En matière de lutte contre la criminalité, j’attends de vous tous un nouveau sursaut.

Ne nous y trompons pas : si les sondages semblent indiquer que l’insécurité est un problème moins présent à l’esprit de nos concitoyens, qui constatent les efforts réalisés depuis trois ans, cela ne signifie pas que la bataille soit gagnée sur tous les fronts, ni qu’on puisse considérer que le plus dur est derrière nous.

J’insiste pour qu’on poursuive et qu’on amplifie le travail engagé en profondeur, car il persiste des points durs bien identifiés. J’attends en particulier de chacun de vous une analyse au plus près du terrain et la mise en place de stratégies et de dispositifs pragmatiques qui collent à la réalité, qui soient pilotés et évalués…

Les résultats sont certes globalement en baisse mais ne me satisfont pas, d’abord parce qu’on observe un tassement et ensuite parce que la baisse globale masque des situations très contrastées. Des exemples:

– Les violences aux personnes : ce domaine n’est pas aujourd’hui maîtrisé. Je peux à la rigueur comprendre que les violences au sein de la sphère familiale soient un sujet délicat à appréhender, mais il faut aller plus loin dans les actions de prévention précoce et d’écoute des victimes. J’ai demandé en juin dernier aux directeurs généraux de la police et de la gendarmerie de mettre en place une délégation aux victimes et de spécialiser des enquêteurs.

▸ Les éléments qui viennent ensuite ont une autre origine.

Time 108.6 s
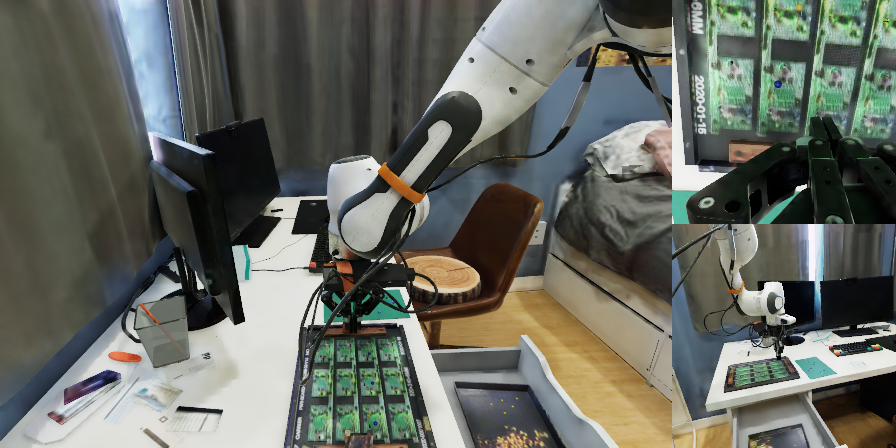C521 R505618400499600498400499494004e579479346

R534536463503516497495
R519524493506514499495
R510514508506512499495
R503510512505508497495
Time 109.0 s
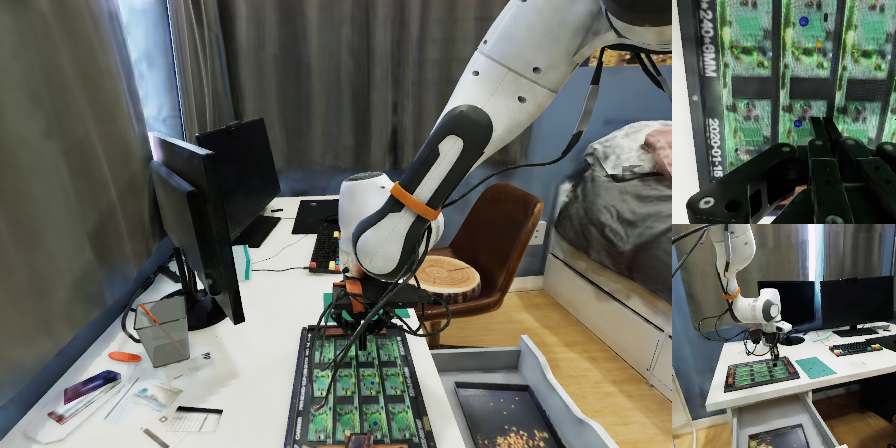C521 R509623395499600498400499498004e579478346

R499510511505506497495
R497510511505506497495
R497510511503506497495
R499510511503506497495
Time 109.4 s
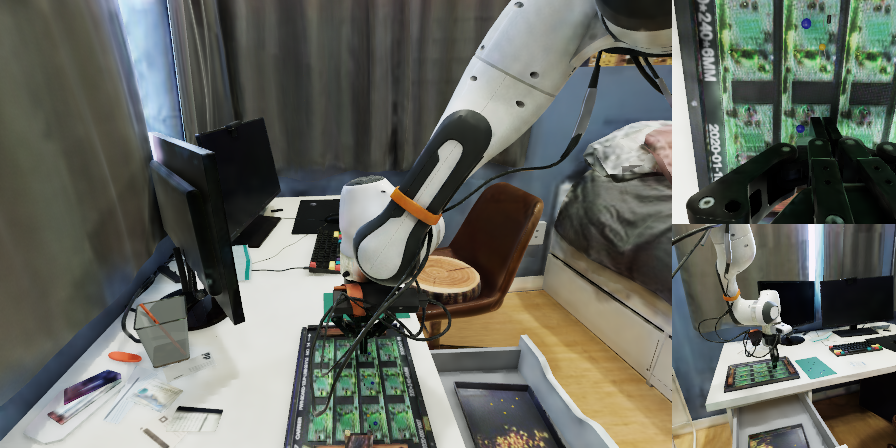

Je considère que ce dispositif doit être opérationnel dès cet automne et je vous incite à regarder de très près comment les choses se mettent en place dans votre département, en liaison bien évidemment avec l’ensemble des intervenants du champ de la prévention.

– Les violences aux personnes sur la voie publique et les violences urbaines : je ne peux pas me satisfaire de la situation actuelle, quelles que soient les raisons invoquées par ailleurs pour justifier qu’elles ne diminuent pas franchement, voire qu’elles augmentent en certains endroits. En fait les choses sont simples. Si la situation ne s’améliore pas radicalement c’est parce qu’on n’a pas encore suffisamment « mis le paquet. » Il faut prendre ces problèmes à bras le corps, cibler les secteurs difficiles, les équipes et les individus qui empoisonnent la vie des quartiers, et leur mettre la pression le temps qu’il faudra en changeant radicalement nos méthodes si elles sont peu adaptées ou peu efficaces.

Cet après-midi, j’entendrai 14 d’entre vous partager leur expérience en matière de lutte contre la délinquance et j’en attends des propositions précises qui vous seront répercutées. C’est d’ailleurs un exercice que je renouvellerai avec d’autres dans les prochaines semaines.

Les Français en ont assez des « petites terreurs » qui leur rendent la vie insupportable…qui ne vivent que de magouilles et de trafics et qui continuent à afficher leur mépris de l’autorité et de la règle. Ils en ont assez des familles à problèmes que tout le monde connaît mais que personne ne veut voir. Je vous ai donné des moyens, utilisez-les. Dopez vos GIR si c’est nécessaire, impliquez davantage encore les sous-préfets qui doivent créer localement les synergies avec les élus, l’ensemble des partenaires habituels, associations, bailleurs sociaux et services de l’Etat. Les sous préfets à la ville ne servent pas qu’à attribuer des subventions. Leur vocation est d’être des hommes de terrain qui doivent sillonner leurs quartiers. Assurez-vous que les conseils locaux de sécurité et de prévention de la délinquance apportent un vrai plus. Elles ne sont pas à ranger au rang des instances qui ronronnent. Ce sont des outils, il faut les utiliser. Il faut leur donner un nouveau dynamisme.

J’ajoute qu’il convient d’inciter les collectivités locales à équiper les lieux les plus vulnérables aux violences urbaines en moyens de vidéosurveillance. La vidéosurveillance permet de déceler immédiatement ce qui fait l’essentiel des violences urbaines, à savoir les incendies de véhicules et de poubelles. De même, en installant des systèmes de lecture de plaques d’immatriculations (LAPI) couplés à l’identification des conducteurs sur les endroits stratégiques du réseau autoroutier et routier, nous serons mieux armés pour lutter contre la criminalité organisée.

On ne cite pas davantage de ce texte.